Hoje me senti como se fosse

Dias ocorrem quando a gente se sente um monte de lixo. Como sacos pretos deixados na rua, logo tornados rotos por cães vadios, que pecaram unicamente por crescerem além do previsto. Sendo abandonados a própria sorte. Depois que seus latidos passaram a incomodar o vizinho e suas cacas acabaram por dar mau cheio à varanda antes limpinha da mãe dos meninos. Os mesmos que pediram ao Papai Noel, em sua cartinha deixada de véspera na árvore de Natal, suplicando por um pet peludo, olhos escuros e confiáveis. Mas, como quase sempre acontece, num dia cedo, manhã radiante de primavera ainda sem chuva a tintar de cinza o céu azul até demais, quando o cãozinho crescido abanava o rabinho curto, pensando ir passear no parque, ali fazer diabruras junto ao amigo pseudo- dono, uma vez entronizado no porta mala, não no banco de trás junto aos dois filhos maiores, quilômetros na estrada sem rumo foi deixado no asfalto, solitário, perdido, sentindo-se o último dos derradeiros. E nunca mais viu nenhum dos seus antigos senhores. Até que um dia, triste sina, andando lentamente pela mesma estrada, cansado de procurar sua antiga morada, fechou os olhos enxergadores, até cometer suicídio, atropelado por um carro em alta velocidade. Que nem tempo teve de se desviar da colisão contra a sua própria pessoa amistosa e fiel. Dele só restou uma mancha vermelha e peluda atapetando o asfalto. Mortinho da silva, embora se chamasse Totó.

Dias existem quando a gente se sente feliz e realizado. No meu caso são a maior parte.

Mas, sobremodo este que vos escreve, de quando em vez sente-se acabrunhado.

Foi dessa maneira que me senti no dia de hoje. Feriado nacional, data comemorativa ao dia das crianças, e tendo como inspiradora aquela santinha escura, padroeira do Brasil.

Tantas e tantas vezes me julguei menino.
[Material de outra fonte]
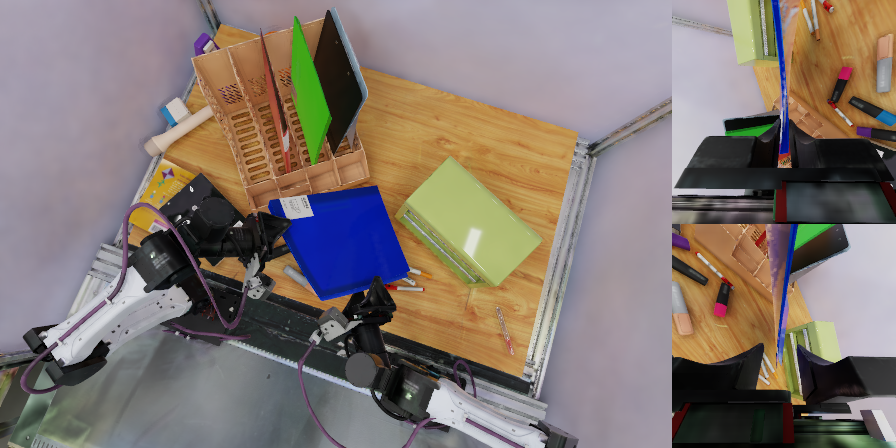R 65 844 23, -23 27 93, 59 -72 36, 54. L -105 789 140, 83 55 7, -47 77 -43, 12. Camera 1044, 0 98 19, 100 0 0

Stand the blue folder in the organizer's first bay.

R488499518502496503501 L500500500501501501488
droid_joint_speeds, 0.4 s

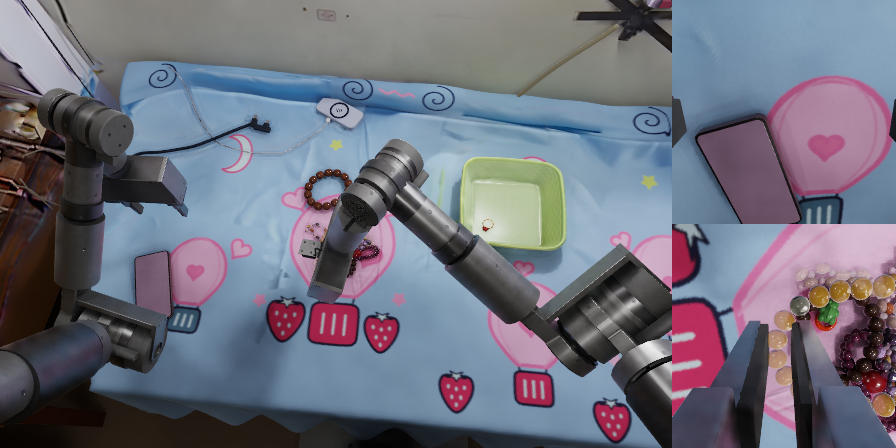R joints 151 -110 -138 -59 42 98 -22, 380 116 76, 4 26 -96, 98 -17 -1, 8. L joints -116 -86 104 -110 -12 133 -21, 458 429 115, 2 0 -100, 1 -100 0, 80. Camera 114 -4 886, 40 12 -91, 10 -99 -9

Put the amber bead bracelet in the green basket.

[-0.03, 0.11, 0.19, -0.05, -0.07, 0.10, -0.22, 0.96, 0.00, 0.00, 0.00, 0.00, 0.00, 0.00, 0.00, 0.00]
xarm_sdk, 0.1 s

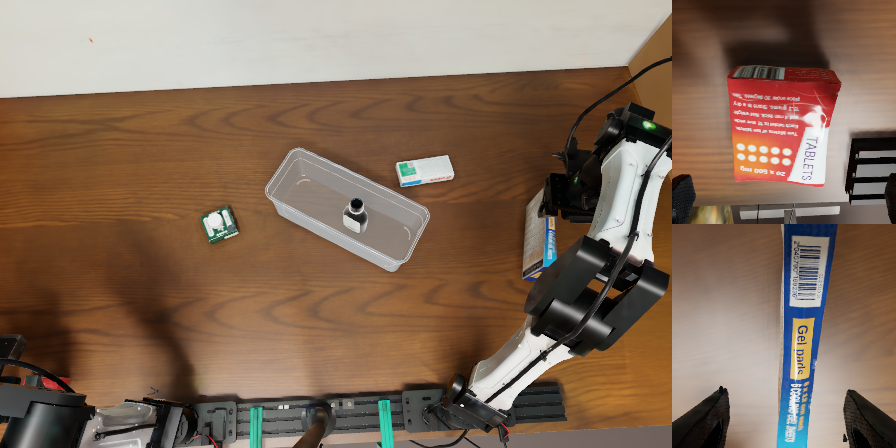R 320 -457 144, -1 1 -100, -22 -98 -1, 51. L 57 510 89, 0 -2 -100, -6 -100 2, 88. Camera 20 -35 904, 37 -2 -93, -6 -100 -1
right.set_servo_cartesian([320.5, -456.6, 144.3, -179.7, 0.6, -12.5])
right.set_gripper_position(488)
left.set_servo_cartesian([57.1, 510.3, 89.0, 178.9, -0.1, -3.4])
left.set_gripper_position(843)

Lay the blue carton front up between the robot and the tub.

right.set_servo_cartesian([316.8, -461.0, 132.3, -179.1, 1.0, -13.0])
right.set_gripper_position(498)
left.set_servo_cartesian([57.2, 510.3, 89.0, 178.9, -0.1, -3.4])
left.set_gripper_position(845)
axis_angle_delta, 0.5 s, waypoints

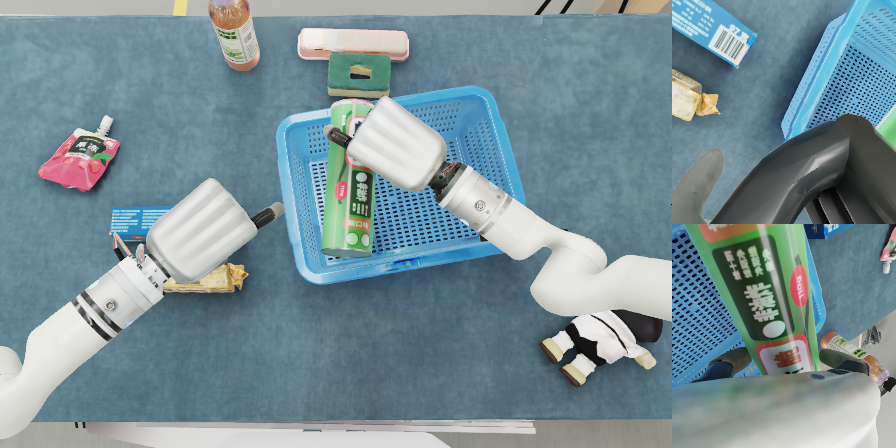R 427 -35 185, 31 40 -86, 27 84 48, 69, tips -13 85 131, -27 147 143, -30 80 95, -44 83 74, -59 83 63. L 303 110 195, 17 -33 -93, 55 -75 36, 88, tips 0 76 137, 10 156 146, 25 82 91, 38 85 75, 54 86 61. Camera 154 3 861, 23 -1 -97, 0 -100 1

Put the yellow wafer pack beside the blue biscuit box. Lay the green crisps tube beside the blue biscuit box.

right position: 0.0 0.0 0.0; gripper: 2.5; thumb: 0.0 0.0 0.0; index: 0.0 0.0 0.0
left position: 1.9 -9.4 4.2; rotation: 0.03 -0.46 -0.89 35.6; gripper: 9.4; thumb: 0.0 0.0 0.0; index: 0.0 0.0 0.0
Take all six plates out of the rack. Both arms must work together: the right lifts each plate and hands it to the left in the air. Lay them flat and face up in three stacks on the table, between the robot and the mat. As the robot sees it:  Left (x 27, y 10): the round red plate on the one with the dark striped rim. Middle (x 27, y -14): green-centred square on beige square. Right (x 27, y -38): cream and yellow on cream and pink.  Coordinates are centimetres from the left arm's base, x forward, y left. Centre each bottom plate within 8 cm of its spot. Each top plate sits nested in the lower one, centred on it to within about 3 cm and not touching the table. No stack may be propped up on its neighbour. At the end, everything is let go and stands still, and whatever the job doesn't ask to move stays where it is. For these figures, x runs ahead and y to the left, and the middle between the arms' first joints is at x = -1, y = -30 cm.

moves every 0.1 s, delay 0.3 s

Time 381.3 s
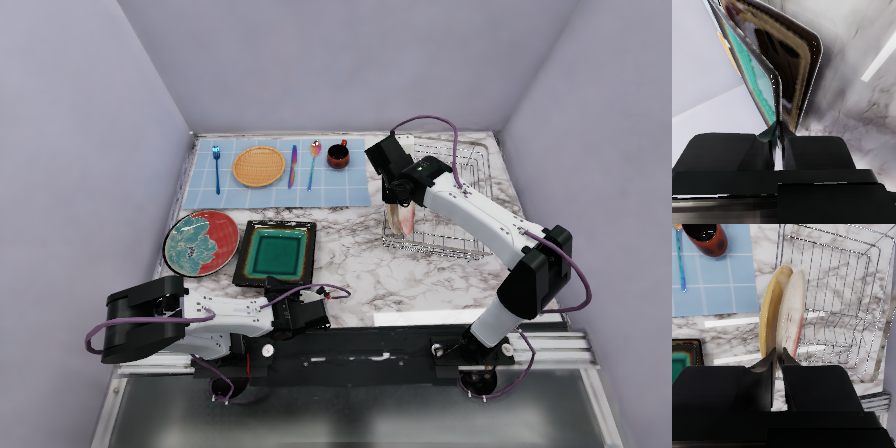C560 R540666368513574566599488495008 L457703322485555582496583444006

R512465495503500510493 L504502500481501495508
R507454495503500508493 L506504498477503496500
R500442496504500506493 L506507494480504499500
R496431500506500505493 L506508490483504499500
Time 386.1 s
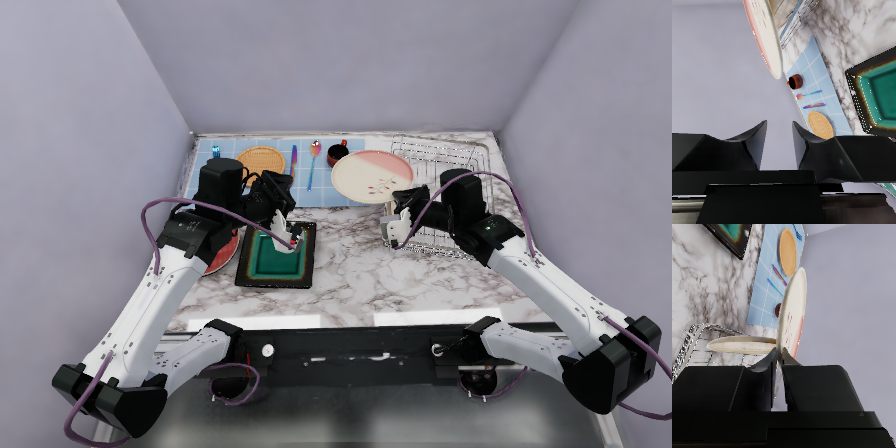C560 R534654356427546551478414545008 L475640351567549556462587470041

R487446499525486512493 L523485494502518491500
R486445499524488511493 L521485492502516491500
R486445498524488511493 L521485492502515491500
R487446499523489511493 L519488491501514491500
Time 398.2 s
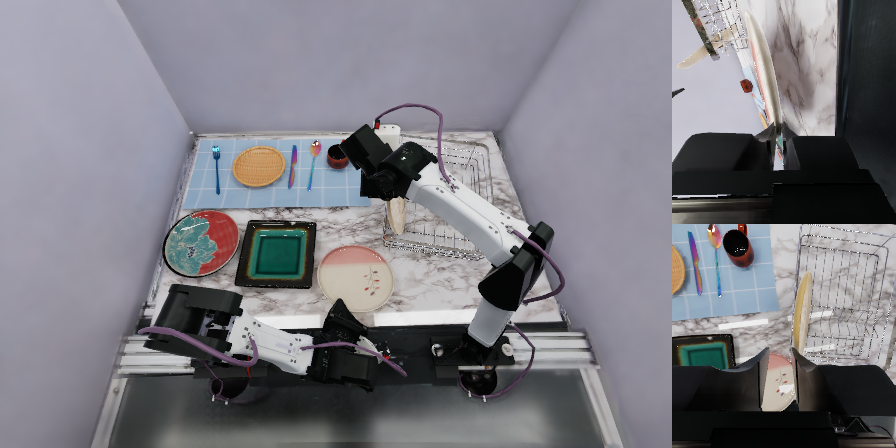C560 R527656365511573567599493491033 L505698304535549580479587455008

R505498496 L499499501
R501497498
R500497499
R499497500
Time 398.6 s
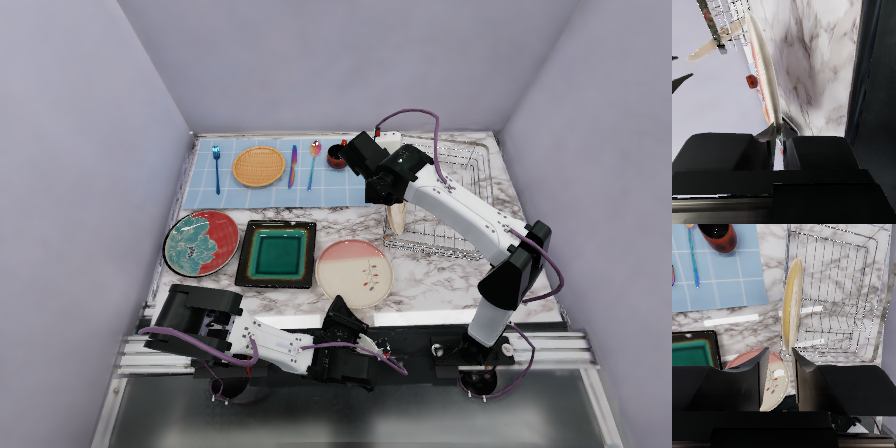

Noutro dia, defronte ao meu consultório de urologista escritor estabelece-se um consultório de pediatria. Semana passada marquei consulta com o médico de crianças. Da sua secretária solícita e gentil recebi pirulitos e balas macias. Como macio era o colo de minha mãe. Pena que, na hora do atendimento, quando passei minha carteirinha de Unimed na ranhura a ela destinada, o computador sabichão recusou a passagem, deixando na tela, a minha frente, o seguinte dito: “olha aqui, vetusto ancião. Seu lugar é no médico do andar de baixo. Um geriatra competente, parente de um psiquiatra que perfeitamente vai entender seus queixumes”. Não precisa dizer da minha decepção após o fato real que apenas eu não constato. Sou em realidade um idoso sênior, com mania de ser menino, como me sinto ao lado do querido Theo, meu lindo netinho.

Mesmo assim continuo a dar asas a imaginação. Mesmo ancião, em idade provecta, um sapato velho e gasto de tantas andanças sem esperanças senão de em breve ser enterrado junto aos meus tantos livros, persisto em devanear meus idílios todos.

Ora me sinto criança. De repente um velho gagá. Melhor tio.

Hoje, já noite, perto das oito dela mesma, ao descer a rua rumo ao encontro de meu neto, na casa da minha filha, e do meu genro, avistei um velhinho trôpego, abengalado, descendo ao meu lado.

Tentei puxar conversa com ele próprio. Ele, a custa de um fone de ouvido, mal escutando meus ditos, ao saber a minha real idade, pilheriou?, ou não, dizendo assim: “quer saber, velho como eu, apesar de menos alguns anos de idade. Contente-se com a idade que tem. Nada contra ser velho. Tem inúmeras vantagens”.

Como ele estava muito lento e eu, como sempre, apressado, a ele olhei, com olhos de pura nostalgia.

Hoje, descendo a rua, no dia das crianças, fato inconteste, não mais sou como elas.

Mesmo assim senti-me como se fosse. E aí? Alguém contra?